WILL TAXING THE RICH BE ENOUGH?

SIR Harry Burns advocates taxing the rich to give money directly to the poor in order to improve the health and wellbeing of the latter (Top Sturgeon economic adviser calls for citizens income in Scotland, News, January 7). He quotes reasonable indirect evidence for the effectiveness of such a policy in limited studies.

However, since Scotland has a very high proportion of state employees who will be on wages fixed by the sitting government no matter how “progressive” that government and its allies might be, and in addition has, as elsewhere, an ageing population which will generally also be on fixed pension income, this argument might fail due eventually to lack of sufficient tax revenue from these dominant groups of taxpayers.

By all means let us set up adequately powered social studies to see if Sir Harry is correct in his conclusions but meantime let us also look more closely at all the possible reasons for disparities in our small society.

Alan Rodger

Glasgow

DEBATE NEEDED ON ABORTION PLAN

It is a brave person who would publicly support SPUC’s willingness to mount a legal challenge to the Scottish Government’s ghastly plans to allow home abortions (Abortion at home pill is abhorrent, Letters, December 24). I am not a Catholic, fundamentalist or evangelical Christian. However, I fear we are going too far. Isn’t it strange that when illegitimacy no longer means humiliation, there is access to contraceptives and the morning after pill, and schoolchildren know more about birth control than any previous generation, abortion has become just another acceptable method of birth control?

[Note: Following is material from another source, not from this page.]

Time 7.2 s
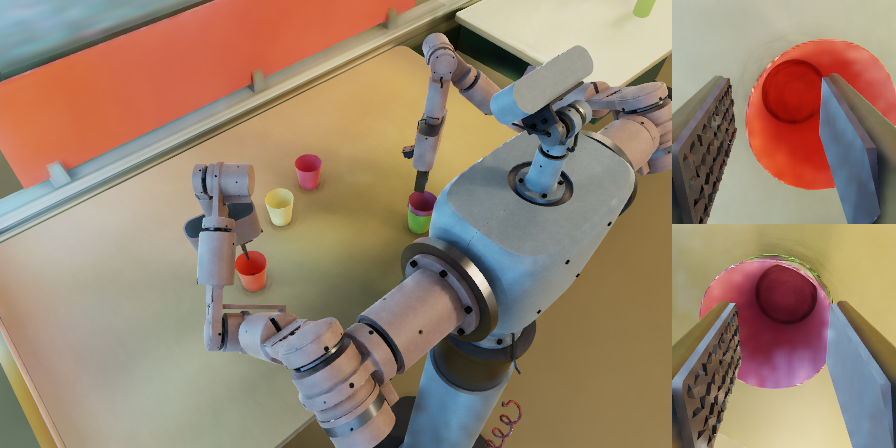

As a society, we shirk from the question: when is the foetus human? The present time limit of 24 weeks for an abortion has become grotesque due to medical advances. One-third of babies born at 23 weeks will survive in state-of-the-art neonatal intensive care units. Babies born at 21 and 22 weeks have lived.

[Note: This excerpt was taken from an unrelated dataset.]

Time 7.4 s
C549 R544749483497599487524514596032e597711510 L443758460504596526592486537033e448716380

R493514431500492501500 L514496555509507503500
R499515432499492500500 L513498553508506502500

The Abortion Act 1967 was brought in for very good reasons, but how many women have an abortion today because the pregnancy posed a risk to her health greater than if the child was born alive? We need a debate.

When the Scottish Government pushed for abortion to be devolved, I envisaged a reduction in the time limit in relation to medical advance. Is the taking of RU486 Misoprostol at home without a medical practitioner consistent with Section 1 of the Abortion Act 1967? Has the Scottish Government exceeded its powers? A judicial review seems necessary.